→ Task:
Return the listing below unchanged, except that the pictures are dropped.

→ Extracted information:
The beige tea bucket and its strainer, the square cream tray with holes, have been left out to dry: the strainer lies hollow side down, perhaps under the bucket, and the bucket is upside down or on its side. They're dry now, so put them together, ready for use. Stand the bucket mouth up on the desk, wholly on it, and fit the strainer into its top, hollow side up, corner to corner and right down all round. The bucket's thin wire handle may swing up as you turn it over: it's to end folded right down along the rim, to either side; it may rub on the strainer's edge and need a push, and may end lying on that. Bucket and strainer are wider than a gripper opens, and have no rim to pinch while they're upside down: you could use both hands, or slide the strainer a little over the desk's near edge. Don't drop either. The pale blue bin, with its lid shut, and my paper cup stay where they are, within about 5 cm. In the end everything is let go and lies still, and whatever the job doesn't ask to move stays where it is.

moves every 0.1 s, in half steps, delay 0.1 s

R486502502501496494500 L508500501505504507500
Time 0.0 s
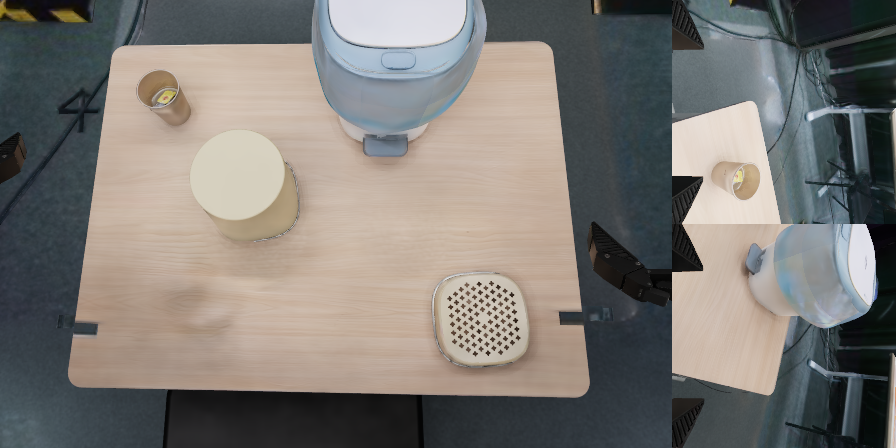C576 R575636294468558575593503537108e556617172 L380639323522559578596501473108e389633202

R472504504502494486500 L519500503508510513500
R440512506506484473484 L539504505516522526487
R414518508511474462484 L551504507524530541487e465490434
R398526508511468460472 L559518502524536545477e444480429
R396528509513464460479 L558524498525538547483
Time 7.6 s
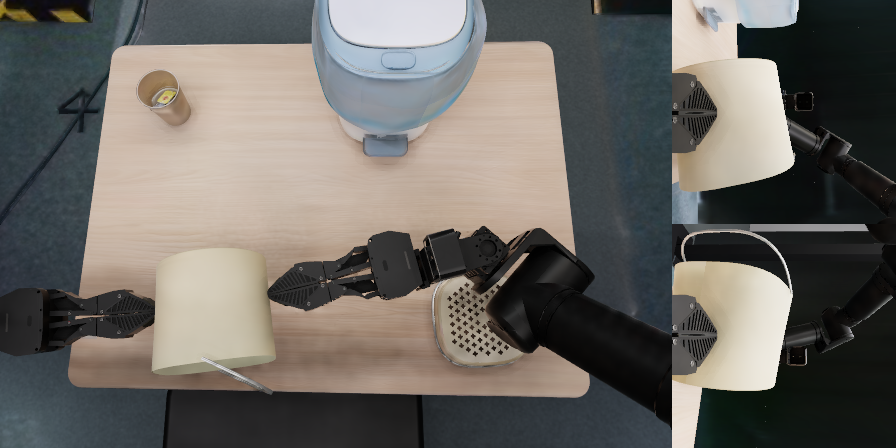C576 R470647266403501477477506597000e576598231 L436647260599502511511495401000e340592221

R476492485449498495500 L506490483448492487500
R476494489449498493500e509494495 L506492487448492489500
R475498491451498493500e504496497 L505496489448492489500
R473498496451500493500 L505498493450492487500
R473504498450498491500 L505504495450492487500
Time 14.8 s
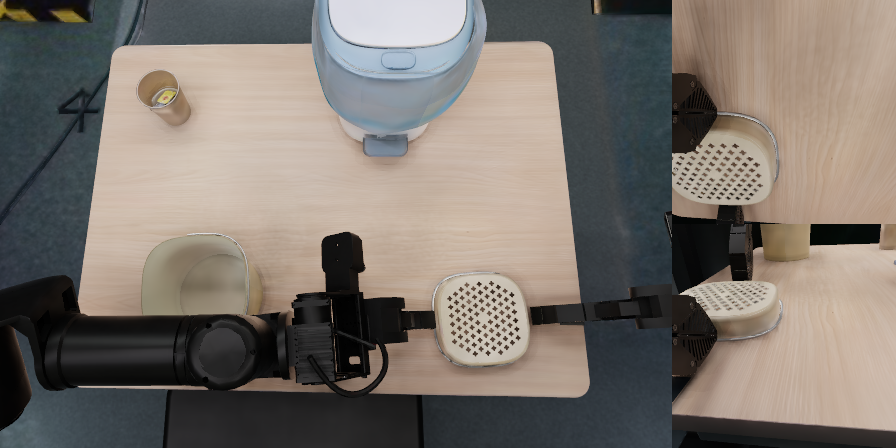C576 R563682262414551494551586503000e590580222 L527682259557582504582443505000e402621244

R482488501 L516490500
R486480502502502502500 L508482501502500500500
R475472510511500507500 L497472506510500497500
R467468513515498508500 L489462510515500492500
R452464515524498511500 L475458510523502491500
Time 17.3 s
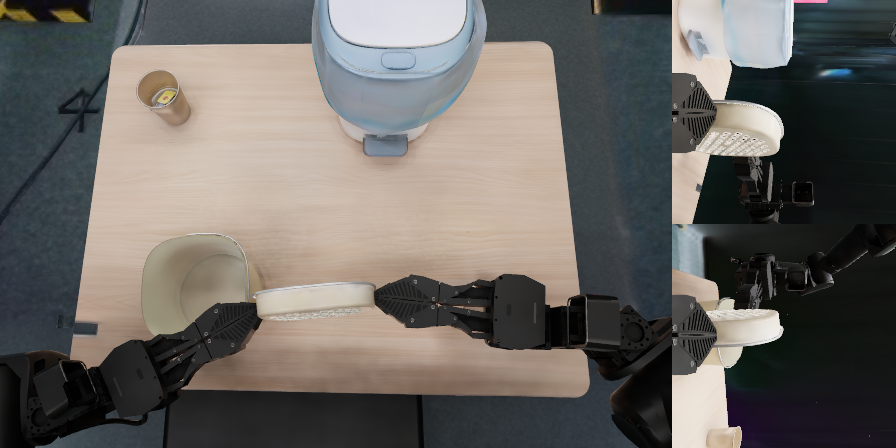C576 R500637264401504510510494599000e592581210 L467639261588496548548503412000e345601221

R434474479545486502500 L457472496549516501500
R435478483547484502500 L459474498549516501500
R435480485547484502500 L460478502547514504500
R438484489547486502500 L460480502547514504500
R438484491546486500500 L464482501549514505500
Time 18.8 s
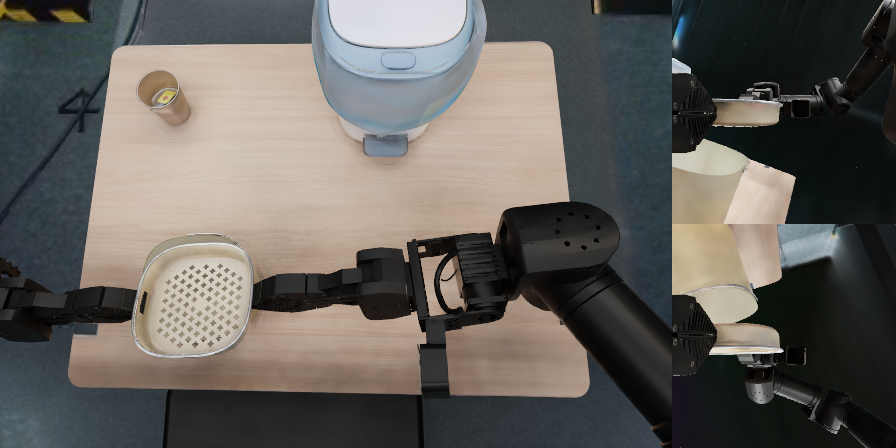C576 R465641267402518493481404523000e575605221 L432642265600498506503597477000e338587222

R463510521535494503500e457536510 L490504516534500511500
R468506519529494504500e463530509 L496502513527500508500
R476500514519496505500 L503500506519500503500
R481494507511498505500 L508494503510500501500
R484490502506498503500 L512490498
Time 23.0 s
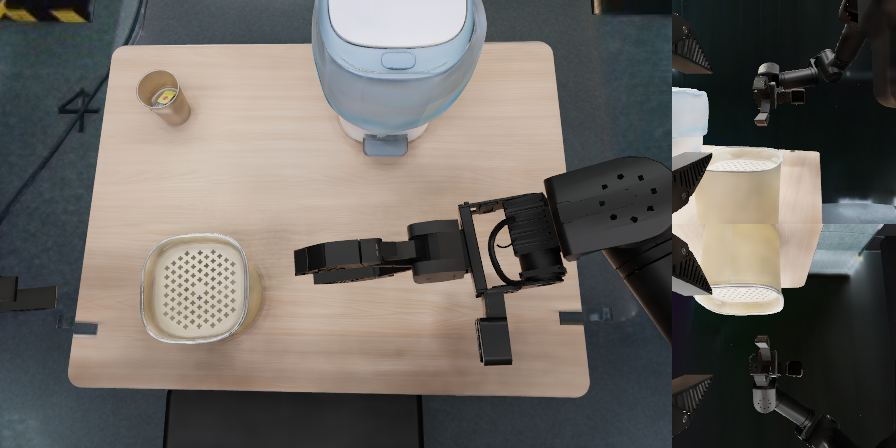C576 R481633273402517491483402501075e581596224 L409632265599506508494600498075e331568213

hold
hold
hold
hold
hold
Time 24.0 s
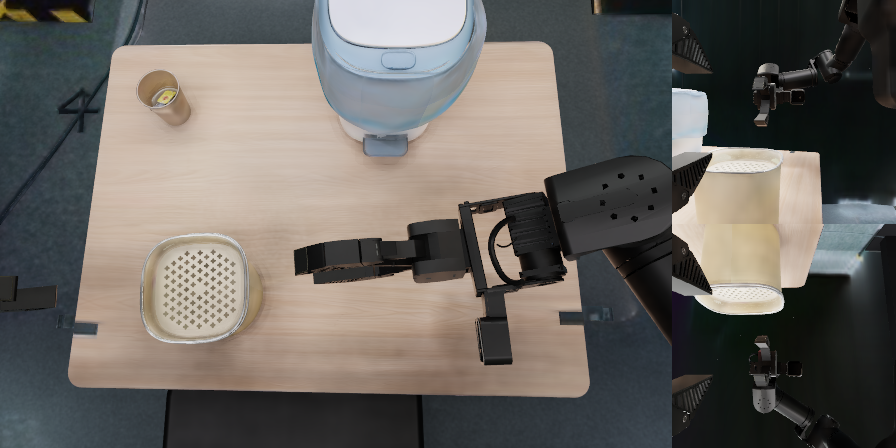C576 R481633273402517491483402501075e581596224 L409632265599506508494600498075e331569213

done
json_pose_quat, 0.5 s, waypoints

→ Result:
The beige tea bucket and its strainer, the square cream tray with holes, have been left out to dry: the strainer lies hollow side down, perhaps under the bucket, and the bucket is upside down or on its side. They're dry now, so put them together, ready for use. Stand the bucket mouth up on the desk, wholly on it, and fit the strainer into its top, hollow side up, corner to corner and right down all round. The bucket's thin wire handle may swing up as you turn it over: it's to end folded right down along the rim, to either side; it may rub on the strainer's edge and need a push, and may end lying on that. Bucket and strainer are wider than a gripper opens, and have no rim to pinch while they're upside down: you could use both hands, or slide the strainer a little over the desk's near edge. Don't drop either. The pale blue bin, with its lid shut, and my paper cup stay where they are, within about 5 cm. In the end everything is let go and lies still, and whatever the job doesn't ask to move stays where it is.

moves every 0.1 s, in half steps, delay 0.1 s

R486502502501496494500 L508500501505504507500
Time 0.0 s
C576 R575636294468558575593503537108e556617172 L380639323522559578596501473108e389633202

R472504504502494486500 L519500503508510513500
R440512506506484473484 L539504505516522526487
R414518508511474462484 L551504507524530541487e465490434
R398526508511468460472 L559518502524536545477e444480429
R396528509513464460479 L558524498525538547483
Time 7.6 s
C576 R470647266403501477477506597000e576598231 L436647260599502511511495401000e340592221

R476492485449498495500 L506490483448492487500
R476494489449498493500e509494495 L506492487448492489500
R475498491451498493500e504496497 L505496489448492489500
R473498496451500493500 L505498493450492487500
R473504498450498491500 L505504495450492487500
Time 14.8 s
C576 R563682262414551494551586503000e590580222 L527682259557582504582443505000e402621244

R482488501 L516490500
R486480502502502502500 L508482501502500500500
R475472510511500507500 L497472506510500497500
R467468513515498508500 L489462510515500492500
R452464515524498511500 L475458510523502491500
Time 17.3 s
C576 R500637264401504510510494599000e592581210 L467639261588496548548503412000e345601221

R434474479545486502500 L457472496549516501500
R435478483547484502500 L459474498549516501500
R435480485547484502500 L460478502547514504500
R438484489547486502500 L460480502547514504500
R438484491546486500500 L464482501549514505500
Time 18.8 s
C576 R465641267402518493481404523000e575605221 L432642265600498506503597477000e338587222

R463510521535494503500e457536510 L490504516534500511500
R468506519529494504500e463530509 L496502513527500508500
R476500514519496505500 L503500506519500503500
R481494507511498505500 L508494503510500501500
R484490502506498503500 L512490498
Time 23.0 s
C576 R481633273402517491483402501075e581596224 L409632265599506508494600498075e331568213

hold
hold
hold
hold
hold
Time 24.0 s
C576 R481633273402517491483402501075e581596224 L409632265599506508494600498075e331569213

done
json_pose_quat, 0.5 s, waypoints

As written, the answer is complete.